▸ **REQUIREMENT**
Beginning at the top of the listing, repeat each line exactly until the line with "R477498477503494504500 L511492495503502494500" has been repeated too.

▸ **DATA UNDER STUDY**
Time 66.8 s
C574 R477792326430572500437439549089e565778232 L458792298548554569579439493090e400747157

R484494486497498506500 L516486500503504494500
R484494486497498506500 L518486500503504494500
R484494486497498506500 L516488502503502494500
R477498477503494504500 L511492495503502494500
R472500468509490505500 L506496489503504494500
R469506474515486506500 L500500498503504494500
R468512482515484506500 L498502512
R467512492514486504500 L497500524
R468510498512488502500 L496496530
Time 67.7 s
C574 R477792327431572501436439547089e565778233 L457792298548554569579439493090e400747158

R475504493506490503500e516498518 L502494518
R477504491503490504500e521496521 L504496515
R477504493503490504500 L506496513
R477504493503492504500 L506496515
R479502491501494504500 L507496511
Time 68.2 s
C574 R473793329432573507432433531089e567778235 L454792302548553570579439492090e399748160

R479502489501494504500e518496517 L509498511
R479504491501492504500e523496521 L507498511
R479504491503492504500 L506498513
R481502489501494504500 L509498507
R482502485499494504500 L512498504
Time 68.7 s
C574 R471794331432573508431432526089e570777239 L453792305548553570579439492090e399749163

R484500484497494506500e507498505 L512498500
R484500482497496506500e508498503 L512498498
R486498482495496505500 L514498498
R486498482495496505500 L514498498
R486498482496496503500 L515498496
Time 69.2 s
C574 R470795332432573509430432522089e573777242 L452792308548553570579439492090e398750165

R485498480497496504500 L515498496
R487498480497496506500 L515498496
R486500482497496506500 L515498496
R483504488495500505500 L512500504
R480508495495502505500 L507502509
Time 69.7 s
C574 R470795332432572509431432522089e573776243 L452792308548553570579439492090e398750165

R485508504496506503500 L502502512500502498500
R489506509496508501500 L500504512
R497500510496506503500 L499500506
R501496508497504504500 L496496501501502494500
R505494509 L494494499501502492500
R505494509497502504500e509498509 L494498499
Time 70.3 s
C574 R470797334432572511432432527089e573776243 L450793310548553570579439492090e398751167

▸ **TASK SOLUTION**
Time 66.8 s
C574 R477792326430572500437439549089e565778232 L458792298548554569579439493090e400747157

R484494486497498506500 L516486500503504494500
R484494486497498506500 L518486500503504494500
R484494486497498506500 L516488502503502494500
R477498477503494504500 L511492495503502494500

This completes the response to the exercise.